Purpose: : Inflammatory corneal hem– and lymphangiogenesis occurring both prior to as well as after penetrating keratoplasty significantly increases the risk for subsequent immune rejections. Purpose of this study was to analyze whether the blocking anti–VEGFR3 antibody mF4–31C1 is able to inhibit the outgrowth of pathologic new lymphatic vessels in a mouse model of suture–induced, inflammatory corneal neovascularization. The potency of this antibody has been recently demonstrated in a mouse model of spontaneous, non–inflammatory corneal hem– and lymphangiogenesis.

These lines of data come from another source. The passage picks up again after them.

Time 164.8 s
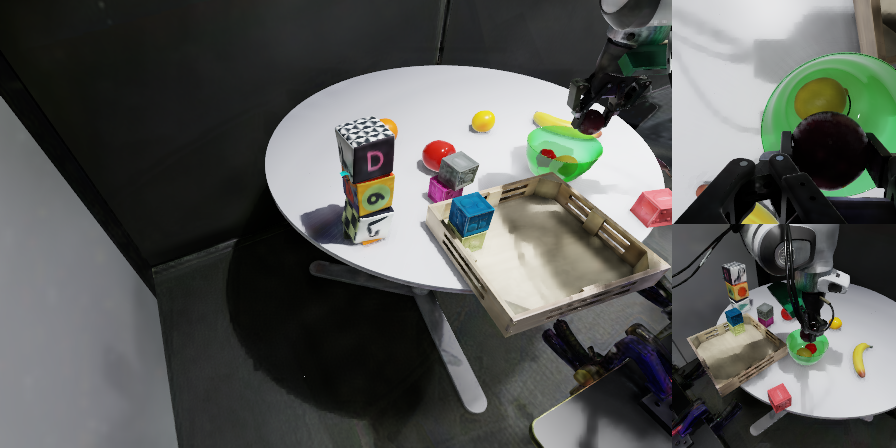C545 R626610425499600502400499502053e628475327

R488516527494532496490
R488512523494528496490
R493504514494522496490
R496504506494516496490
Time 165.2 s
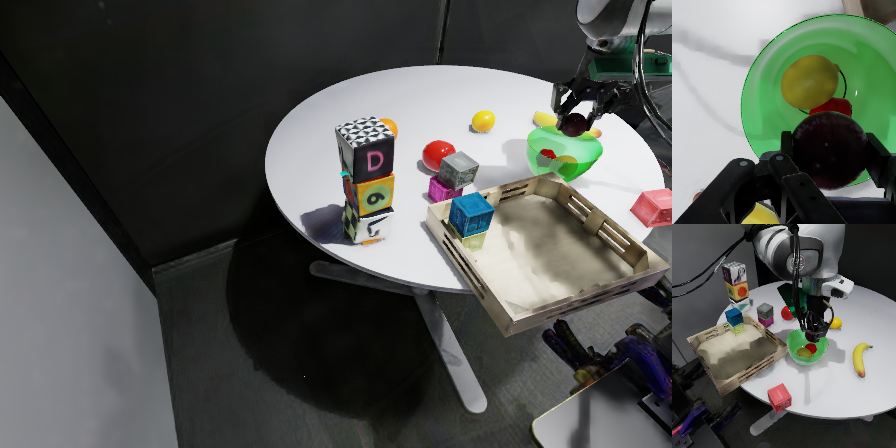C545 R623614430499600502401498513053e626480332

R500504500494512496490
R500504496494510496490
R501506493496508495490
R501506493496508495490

Methods: : Three interrupted 11–0 nylon sutures were placed into the corneal stroma of BALB/c mice (6 weeks old) and left in place for seven days to induce neovascularization. The treatment group (n=9) received the anti–VEGFR3 antibody F4–31C1 intraperitoneally at day of surgery and three days later (0.5 mg/mouse). Control mice received an equal amount of control IgG solution (Jackson Immunoresearch, Inc. CA). For immunohistochemistry, corneal flat mounts were stained with LYVE–1 as a specific lymphatic vascular endothelial marker and CD31 as panendothelial marker. Morphometry was performed with the image analysis software analySIS^B (Soft Imaging Systems GmbH, Münster, Germany).

Results: : To improve the objectivity and precision of the morphometrical analysis, we established a modified analysing method using grey filter sampling on monochromatic pictures. The F4–31C1 antibody treated mice displayed nearly complete inhibition of lymphangiogenesis compared with IgG controls (p < 0.006).

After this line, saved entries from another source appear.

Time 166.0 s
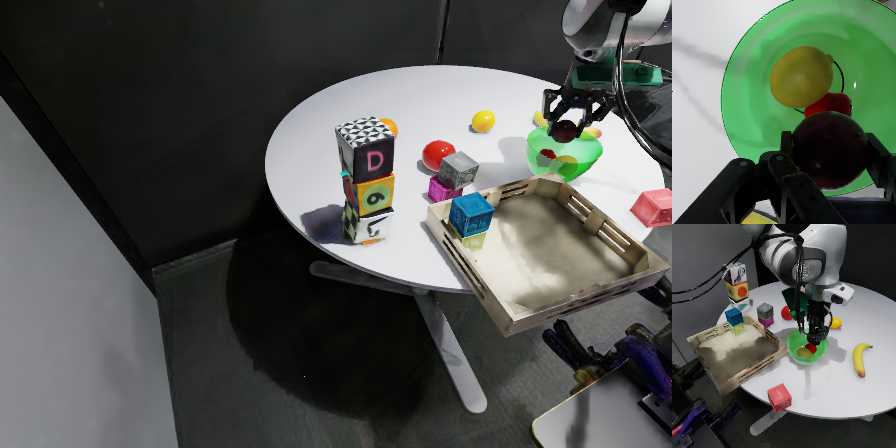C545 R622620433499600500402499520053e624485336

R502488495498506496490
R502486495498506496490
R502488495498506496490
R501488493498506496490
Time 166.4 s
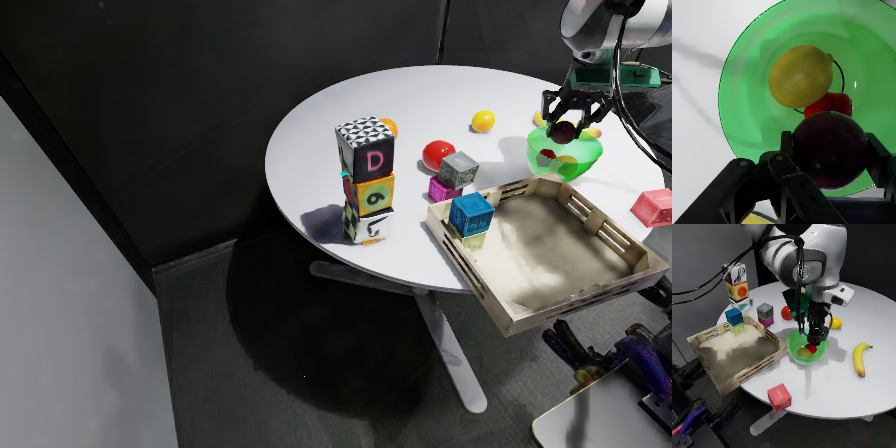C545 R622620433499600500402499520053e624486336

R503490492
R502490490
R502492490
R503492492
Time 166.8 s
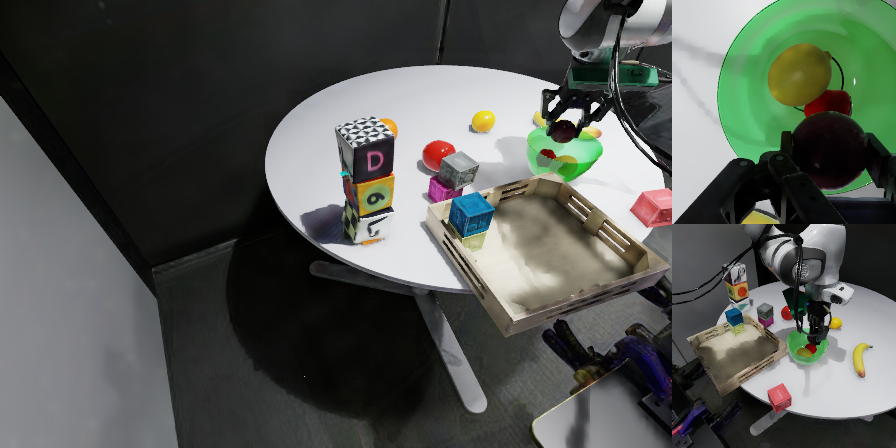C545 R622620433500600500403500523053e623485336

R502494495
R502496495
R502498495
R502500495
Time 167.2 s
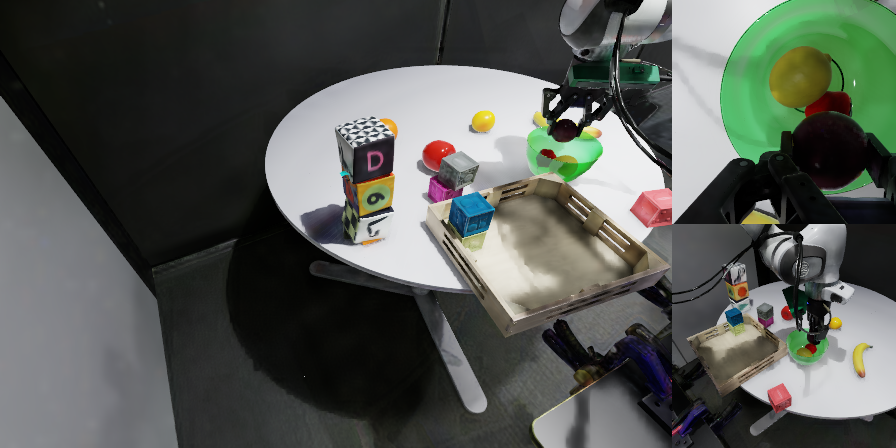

Conclusions: : Inflammatory corneal lymphangiogenesis seems to depend on VEGFR3–signalling. By blocking this lymphangiogenic receptor the ingrowths of lymph vessels can be inhibited almost completely. This specific anti–VEGFR3 antibody could be used to inhibit lymphangiogenesis after keratoplasty to reduce neovascularization and thereby promote graft survival.